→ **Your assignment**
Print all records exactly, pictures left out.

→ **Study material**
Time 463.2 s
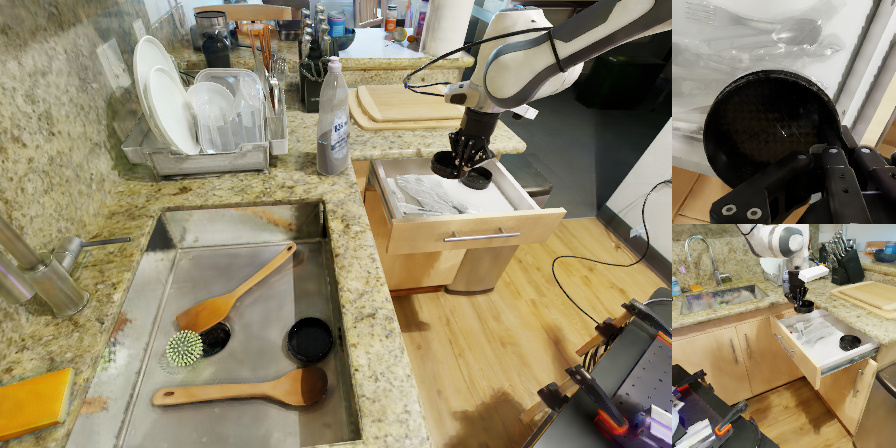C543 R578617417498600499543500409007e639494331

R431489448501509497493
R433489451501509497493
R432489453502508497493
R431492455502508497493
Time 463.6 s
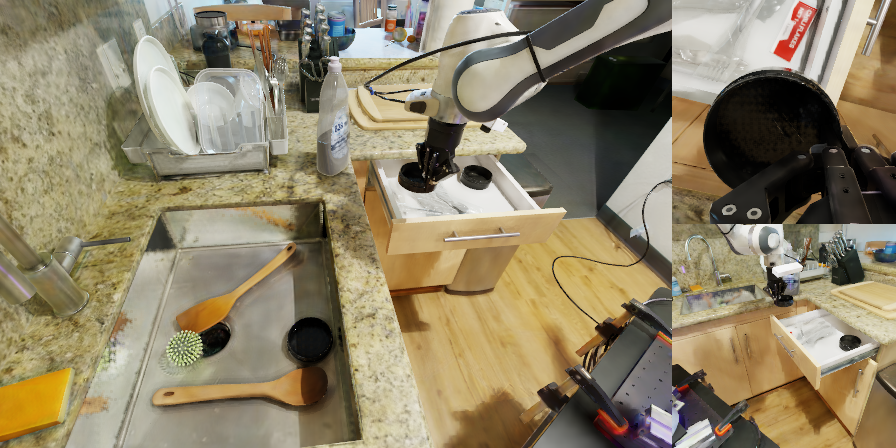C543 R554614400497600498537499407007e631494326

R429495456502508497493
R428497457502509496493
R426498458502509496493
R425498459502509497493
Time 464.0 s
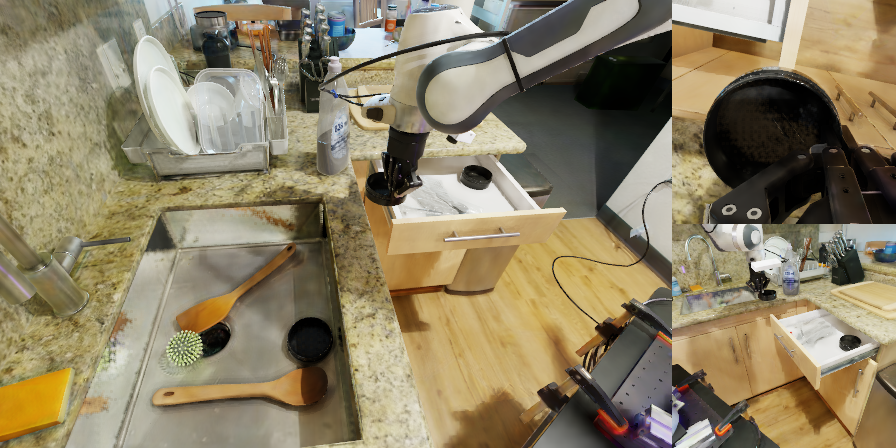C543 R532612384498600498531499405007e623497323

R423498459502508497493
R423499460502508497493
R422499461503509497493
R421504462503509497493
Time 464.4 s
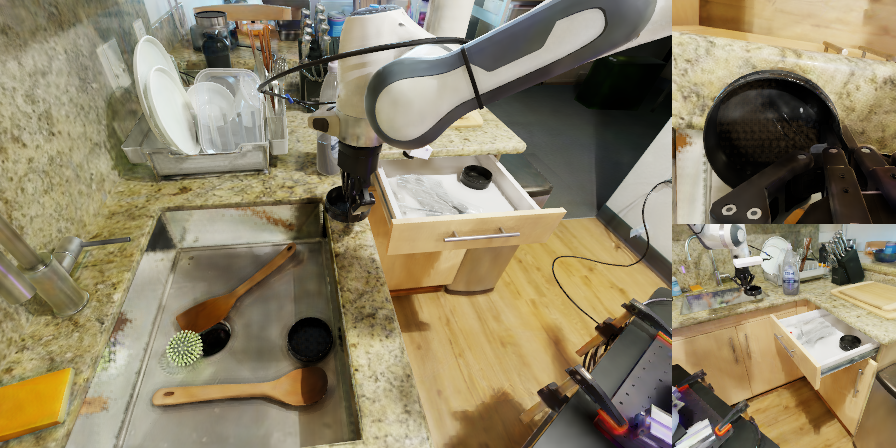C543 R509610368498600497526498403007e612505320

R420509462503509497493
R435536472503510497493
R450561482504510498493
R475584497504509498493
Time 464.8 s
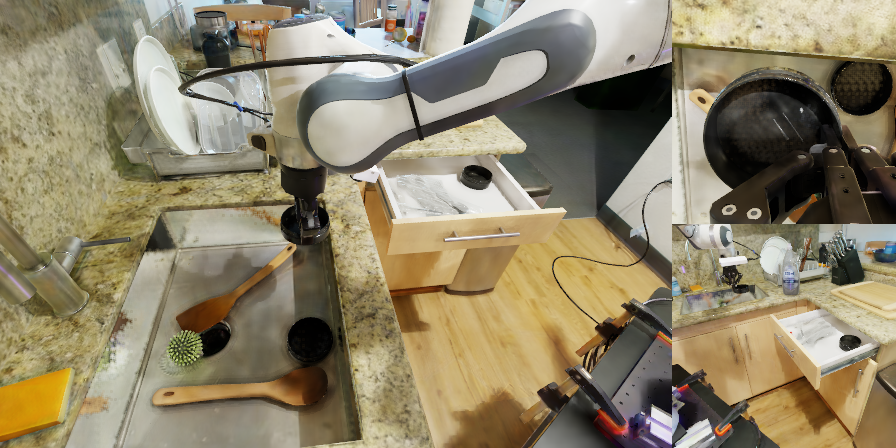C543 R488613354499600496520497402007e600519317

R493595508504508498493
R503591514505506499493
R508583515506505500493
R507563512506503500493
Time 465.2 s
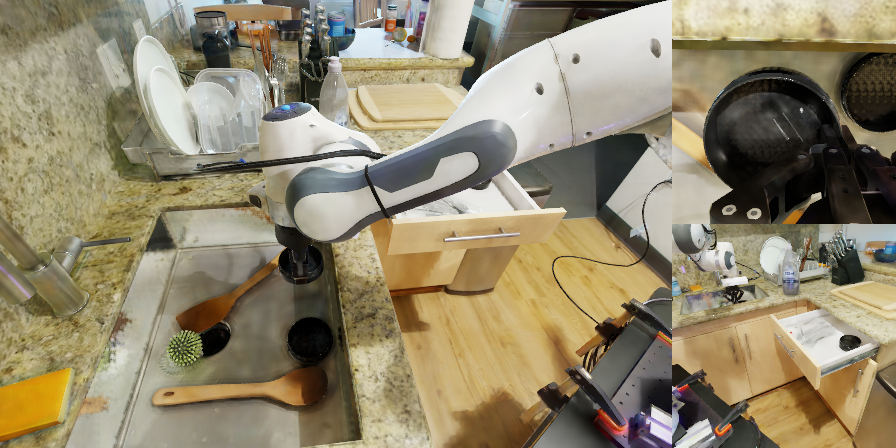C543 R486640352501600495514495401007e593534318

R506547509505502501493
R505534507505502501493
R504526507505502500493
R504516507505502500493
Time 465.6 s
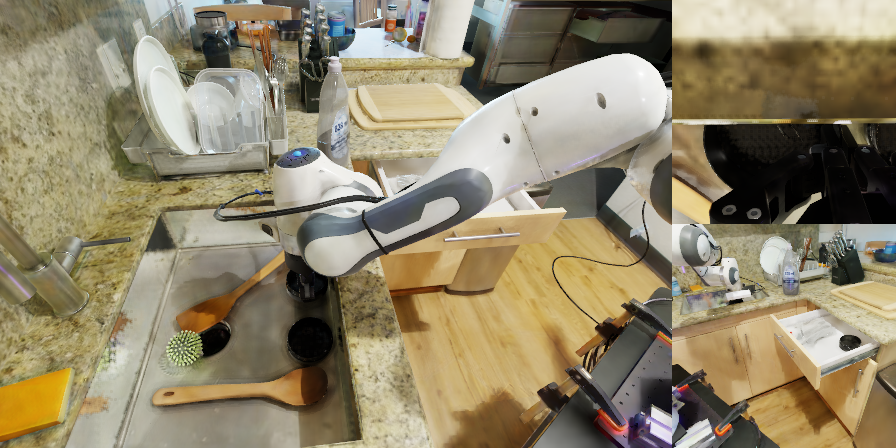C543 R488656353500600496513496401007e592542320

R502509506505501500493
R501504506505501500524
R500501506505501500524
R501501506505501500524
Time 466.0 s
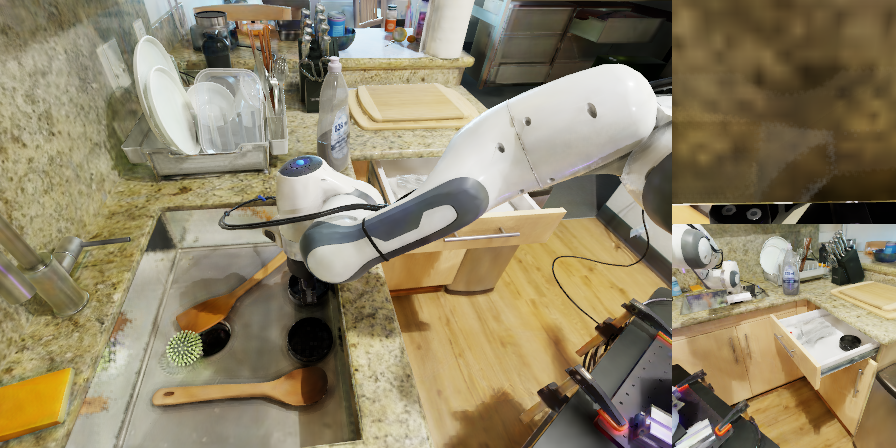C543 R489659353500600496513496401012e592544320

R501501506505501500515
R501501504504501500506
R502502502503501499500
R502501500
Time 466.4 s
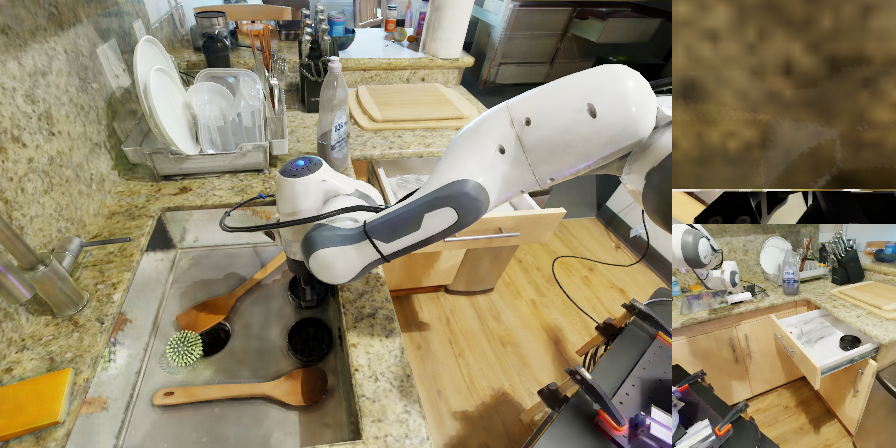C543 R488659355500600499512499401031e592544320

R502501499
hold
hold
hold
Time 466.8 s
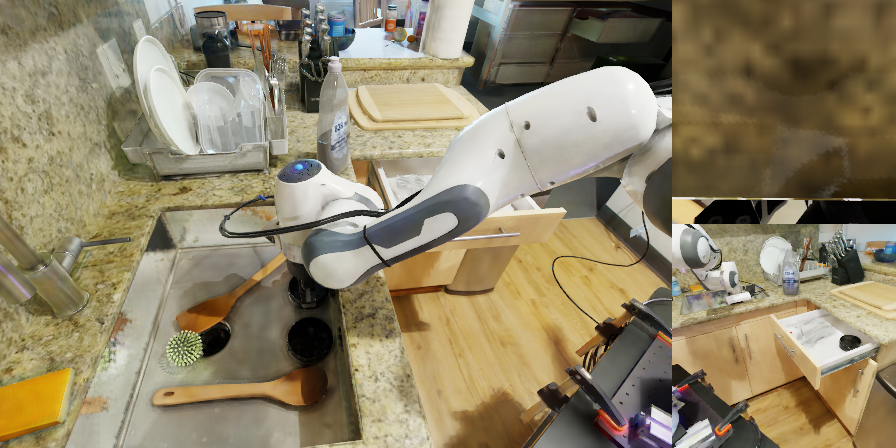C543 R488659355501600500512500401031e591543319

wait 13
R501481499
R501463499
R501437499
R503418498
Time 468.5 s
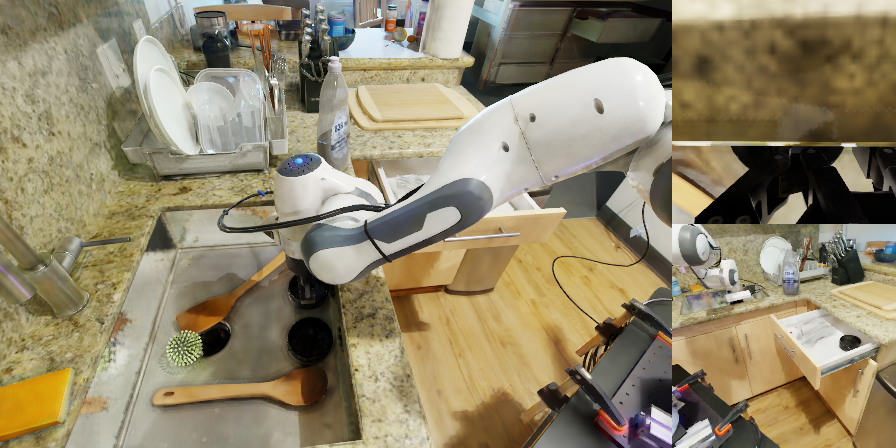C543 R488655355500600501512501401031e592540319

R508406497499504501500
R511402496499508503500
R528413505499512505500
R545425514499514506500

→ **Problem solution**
Time 463.2 s
C543 R578617417498600499543500409007e639494331

R431489448501509497493
R433489451501509497493
R432489453502508497493
R431492455502508497493
Time 463.6 s
C543 R554614400497600498537499407007e631494326

R429495456502508497493
R428497457502509496493
R426498458502509496493
R425498459502509497493
Time 464.0 s
C543 R532612384498600498531499405007e623497323

R423498459502508497493
R423499460502508497493
R422499461503509497493
R421504462503509497493
Time 464.4 s
C543 R509610368498600497526498403007e612505320

R420509462503509497493
R435536472503510497493
R450561482504510498493
R475584497504509498493
Time 464.8 s
C543 R488613354499600496520497402007e600519317

R493595508504508498493
R503591514505506499493
R508583515506505500493
R507563512506503500493
Time 465.2 s
C543 R486640352501600495514495401007e593534318

R506547509505502501493
R505534507505502501493
R504526507505502500493
R504516507505502500493
Time 465.6 s
C543 R488656353500600496513496401007e592542320

R502509506505501500493
R501504506505501500524
R500501506505501500524
R501501506505501500524
Time 466.0 s
C543 R489659353500600496513496401012e592544320

R501501506505501500515
R501501504504501500506
R502502502503501499500
R502501500
Time 466.4 s
C543 R488659355500600499512499401031e592544320

R502501499
hold
hold
hold
Time 466.8 s
C543 R488659355501600500512500401031e591543319

wait 13
R501481499
R501463499
R501437499
R503418498
Time 468.5 s
C543 R488655355500600501512501401031e592540319

R508406497499504501500
R511402496499508503500
R528413505499512505500
R545425514499514506500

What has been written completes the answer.